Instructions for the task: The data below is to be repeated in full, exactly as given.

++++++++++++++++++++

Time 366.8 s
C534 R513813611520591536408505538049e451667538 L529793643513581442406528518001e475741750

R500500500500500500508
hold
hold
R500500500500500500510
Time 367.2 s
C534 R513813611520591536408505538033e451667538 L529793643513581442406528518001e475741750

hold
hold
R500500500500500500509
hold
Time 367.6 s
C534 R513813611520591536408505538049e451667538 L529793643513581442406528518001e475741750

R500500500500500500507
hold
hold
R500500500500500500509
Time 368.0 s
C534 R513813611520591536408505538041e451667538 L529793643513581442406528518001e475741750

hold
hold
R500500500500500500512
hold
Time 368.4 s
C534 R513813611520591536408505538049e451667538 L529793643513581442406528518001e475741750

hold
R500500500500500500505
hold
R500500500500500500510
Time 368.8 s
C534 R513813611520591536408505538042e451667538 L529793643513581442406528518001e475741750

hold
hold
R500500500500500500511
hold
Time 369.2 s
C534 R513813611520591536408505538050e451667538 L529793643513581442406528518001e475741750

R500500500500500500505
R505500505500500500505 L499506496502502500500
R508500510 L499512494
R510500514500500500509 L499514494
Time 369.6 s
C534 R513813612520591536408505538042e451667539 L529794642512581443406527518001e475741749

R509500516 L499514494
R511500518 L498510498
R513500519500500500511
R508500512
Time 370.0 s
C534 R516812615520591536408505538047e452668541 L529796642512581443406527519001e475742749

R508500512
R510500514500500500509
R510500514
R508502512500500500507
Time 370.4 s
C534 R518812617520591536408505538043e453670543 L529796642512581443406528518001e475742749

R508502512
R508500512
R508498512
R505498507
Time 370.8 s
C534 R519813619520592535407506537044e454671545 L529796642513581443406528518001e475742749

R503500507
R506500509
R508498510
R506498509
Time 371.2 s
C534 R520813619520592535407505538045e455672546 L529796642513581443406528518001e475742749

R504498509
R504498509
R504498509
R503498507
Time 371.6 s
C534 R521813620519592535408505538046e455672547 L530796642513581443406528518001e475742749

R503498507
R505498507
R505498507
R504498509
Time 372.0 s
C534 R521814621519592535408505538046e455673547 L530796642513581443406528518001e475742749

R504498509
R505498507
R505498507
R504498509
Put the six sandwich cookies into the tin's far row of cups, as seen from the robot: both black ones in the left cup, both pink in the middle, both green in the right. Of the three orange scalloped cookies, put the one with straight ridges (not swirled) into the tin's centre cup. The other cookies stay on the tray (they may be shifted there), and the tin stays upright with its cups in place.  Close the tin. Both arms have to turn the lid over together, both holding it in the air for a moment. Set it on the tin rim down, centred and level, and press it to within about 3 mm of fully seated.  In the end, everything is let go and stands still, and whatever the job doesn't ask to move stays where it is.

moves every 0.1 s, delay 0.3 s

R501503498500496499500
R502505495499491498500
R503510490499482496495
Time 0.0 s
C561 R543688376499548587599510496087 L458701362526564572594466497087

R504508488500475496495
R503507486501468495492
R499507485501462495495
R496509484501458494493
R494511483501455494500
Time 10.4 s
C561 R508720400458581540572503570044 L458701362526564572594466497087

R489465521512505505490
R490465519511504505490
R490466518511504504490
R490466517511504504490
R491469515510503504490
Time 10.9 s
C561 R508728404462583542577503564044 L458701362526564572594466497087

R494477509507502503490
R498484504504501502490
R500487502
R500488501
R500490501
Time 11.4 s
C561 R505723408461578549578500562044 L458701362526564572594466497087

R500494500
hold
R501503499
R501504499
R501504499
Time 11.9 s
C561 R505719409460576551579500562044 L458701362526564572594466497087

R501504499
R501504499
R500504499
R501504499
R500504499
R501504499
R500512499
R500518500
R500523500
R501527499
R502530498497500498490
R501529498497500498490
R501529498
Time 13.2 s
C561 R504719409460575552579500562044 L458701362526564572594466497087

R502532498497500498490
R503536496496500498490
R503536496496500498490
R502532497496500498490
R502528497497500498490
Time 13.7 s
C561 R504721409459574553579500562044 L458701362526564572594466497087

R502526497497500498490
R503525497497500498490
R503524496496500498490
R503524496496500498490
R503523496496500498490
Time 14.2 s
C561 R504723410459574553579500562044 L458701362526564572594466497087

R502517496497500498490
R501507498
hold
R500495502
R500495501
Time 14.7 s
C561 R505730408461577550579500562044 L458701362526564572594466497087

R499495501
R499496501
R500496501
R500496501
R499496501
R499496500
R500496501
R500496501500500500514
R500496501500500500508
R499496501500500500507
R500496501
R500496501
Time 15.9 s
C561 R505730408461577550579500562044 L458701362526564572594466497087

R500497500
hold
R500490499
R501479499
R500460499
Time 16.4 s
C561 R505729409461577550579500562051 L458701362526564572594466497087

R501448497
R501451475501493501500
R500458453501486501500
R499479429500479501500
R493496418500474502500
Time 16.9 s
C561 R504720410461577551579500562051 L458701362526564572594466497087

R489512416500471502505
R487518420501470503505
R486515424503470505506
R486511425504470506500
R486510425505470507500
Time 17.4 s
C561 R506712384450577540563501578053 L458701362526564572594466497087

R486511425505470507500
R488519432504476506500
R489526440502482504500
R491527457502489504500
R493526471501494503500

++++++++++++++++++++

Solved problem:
Time 366.8 s
C534 R513813611520591536408505538049e451667538 L529793643513581442406528518001e475741750

R500500500500500500508
hold
hold
R500500500500500500510
Time 367.2 s
C534 R513813611520591536408505538033e451667538 L529793643513581442406528518001e475741750

hold
hold
R500500500500500500509
hold
Time 367.6 s
C534 R513813611520591536408505538049e451667538 L529793643513581442406528518001e475741750

R500500500500500500507
hold
hold
R500500500500500500509
Time 368.0 s
C534 R513813611520591536408505538041e451667538 L529793643513581442406528518001e475741750

hold
hold
R500500500500500500512
hold
Time 368.4 s
C534 R513813611520591536408505538049e451667538 L529793643513581442406528518001e475741750

hold
R500500500500500500505
hold
R500500500500500500510
Time 368.8 s
C534 R513813611520591536408505538042e451667538 L529793643513581442406528518001e475741750

hold
hold
R500500500500500500511
hold
Time 369.2 s
C534 R513813611520591536408505538050e451667538 L529793643513581442406528518001e475741750

R500500500500500500505
R505500505500500500505 L499506496502502500500
R508500510 L499512494
R510500514500500500509 L499514494
Time 369.6 s
C534 R513813612520591536408505538042e451667539 L529794642512581443406527518001e475741749

R509500516 L499514494
R511500518 L498510498
R513500519500500500511
R508500512
Time 370.0 s
C534 R516812615520591536408505538047e452668541 L529796642512581443406527519001e475742749

R508500512
R510500514500500500509
R510500514
R508502512500500500507
Time 370.4 s
C534 R518812617520591536408505538043e453670543 L529796642512581443406528518001e475742749

R508502512
R508500512
R508498512
R505498507
Time 370.8 s
C534 R519813619520592535407506537044e454671545 L529796642513581443406528518001e475742749

R503500507
R506500509
R508498510
R506498509
Time 371.2 s
C534 R520813619520592535407505538045e455672546 L529796642513581443406528518001e475742749

R504498509
R504498509
R504498509
R503498507
Time 371.6 s
C534 R521813620519592535408505538046e455672547 L530796642513581443406528518001e475742749

R503498507
R505498507
R505498507
R504498509
Time 372.0 s
C534 R521814621519592535408505538046e455673547 L530796642513581443406528518001e475742749

R504498509
R505498507
R505498507
R504498509
Put the six sandwich cookies into the tin's far row of cups, as seen from the robot: both black ones in the left cup, both pink in the middle, both green in the right. Of the three orange scalloped cookies, put the one with straight ridges (not swirled) into the tin's centre cup. The other cookies stay on the tray (they may be shifted there), and the tin stays upright with its cups in place.  Close the tin. Both arms have to turn the lid over together, both holding it in the air for a moment. Set it on the tin rim down, centred and level, and press it to within about 3 mm of fully seated.  In the end, everything is let go and stands still, and whatever the job doesn't ask to move stays where it is.

moves every 0.1 s, delay 0.3 s

R501503498500496499500
R502505495499491498500
R503510490499482496495
Time 0.0 s
C561 R543688376499548587599510496087 L458701362526564572594466497087

R504508488500475496495
R503507486501468495492
R499507485501462495495
R496509484501458494493
R494511483501455494500
Time 10.4 s
C561 R508720400458581540572503570044 L458701362526564572594466497087

R489465521512505505490
R490465519511504505490
R490466518511504504490
R490466517511504504490
R491469515510503504490
Time 10.9 s
C561 R508728404462583542577503564044 L458701362526564572594466497087

R494477509507502503490
R498484504504501502490
R500487502
R500488501
R500490501
Time 11.4 s
C561 R505723408461578549578500562044 L458701362526564572594466497087

R500494500
hold
R501503499
R501504499
R501504499
Time 11.9 s
C561 R505719409460576551579500562044 L458701362526564572594466497087

R501504499
R501504499
R500504499
R501504499
R500504499
R501504499
R500512499
R500518500
R500523500
R501527499
R502530498497500498490
R501529498497500498490
R501529498
Time 13.2 s
C561 R504719409460575552579500562044 L458701362526564572594466497087

R502532498497500498490
R503536496496500498490
R503536496496500498490
R502532497496500498490
R502528497497500498490
Time 13.7 s
C561 R504721409459574553579500562044 L458701362526564572594466497087

R502526497497500498490
R503525497497500498490
R503524496496500498490
R503524496496500498490
R503523496496500498490
Time 14.2 s
C561 R504723410459574553579500562044 L458701362526564572594466497087

R502517496497500498490
R501507498
hold
R500495502
R500495501
Time 14.7 s
C561 R505730408461577550579500562044 L458701362526564572594466497087

R499495501
R499496501
R500496501
R500496501
R499496501
R499496500
R500496501
R500496501500500500514
R500496501500500500508
R499496501500500500507
R500496501
R500496501
Time 15.9 s
C561 R505730408461577550579500562044 L458701362526564572594466497087

R500497500
hold
R500490499
R501479499
R500460499
Time 16.4 s
C561 R505729409461577550579500562051 L458701362526564572594466497087

R501448497
R501451475501493501500
R500458453501486501500
R499479429500479501500
R493496418500474502500
Time 16.9 s
C561 R504720410461577551579500562051 L458701362526564572594466497087

R489512416500471502505
R487518420501470503505
R486515424503470505506
R486511425504470506500
R486510425505470507500
Time 17.4 s
C561 R506712384450577540563501578053 L458701362526564572594466497087

R486511425505470507500
R488519432504476506500
R489526440502482504500
R491527457502489504500
R493526471501494503500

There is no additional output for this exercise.